Here is my Python code;
# Veriler (makine,Is,termin and preperation_time are dictionaries.)
machines = makine
jobs = Is
process_time = process_time
setup_time = setup_time
preparation_time = preperation_time
due_date = termin
sequence = sequence
M = 300000
model = gp.Model('Makine Planlama',env=env)
# Değişkenler
Y = model.addVars(jobs,machines , sequence, vtype=gp.GRB.BINARY, name='Y') # makina= j / iş=k
C = model.addVars(machines,jobs, vtype=gp.GRB.INTEGER, name='C')
T = model.addVars(machines,jobs, vtype=gp.GRB.INTEGER, name='T')

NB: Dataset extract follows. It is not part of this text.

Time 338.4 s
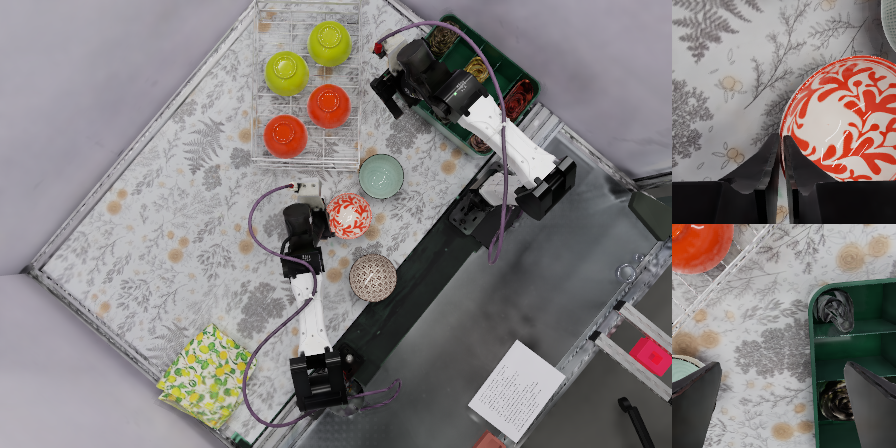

model.setObjective( gp.quicksum(T[j,k] for j in machines for k in jobs),gp.GRB.MINIMIZE)
# Cons 1
for k in jobs:
for o in sequence:
if (o==0):
for j in machines:
model.addConstr(C[j,k] >= process_time[k][j] - ( M * (1 - Y[k,j,o] ) ) + preparation_time[k] )
# Cons 2
for k in jobs:
for j in machines:
for o in sequence:
if (o != 0):
for l in jobs:
if k != l:
model.addConstr(C[j,k] >= C[j,l] - (M * (2 - Y[k,j,(o-1)] - Y[l,j,o] )) + setup_time[k][l] + process_time[k][j])
# Cons 3
for j in machines:
for o in sequence:
model.addConstr(gp.quicksum(Y[k,j,o] for k in jobs) <= 1)
# Cons 4
for k in jobs:
model.addConstr(gp.quicksum(Y[k,j,o] for o in sequence for j in machines ) == 1)
# Cons 5
for k in jobs:
for j in machines:
model.addConstr(C[j,k] - due_date[k] <= T[j,k])
# Cons 6
for j in machines:
for o in sequence:
for k in jobs:
for l in jobs:
if (k != l) & (o!=0):
model.addConstr(@quicksum(
Y[k,j,o]) - (@quicksumY[l,j,o-1]) <= 0)
# Nonnegativity
for k in jobs:
for j in machines:
model.addConstr(C[j,k]>=0)
Could you please give me a reason for infeasibility and help me :)
-
Hi Burcu,
this article should be of help.
I would also recommend that you do add some meaningful names to your constraints. This way, it will be easier to analyze the IIS.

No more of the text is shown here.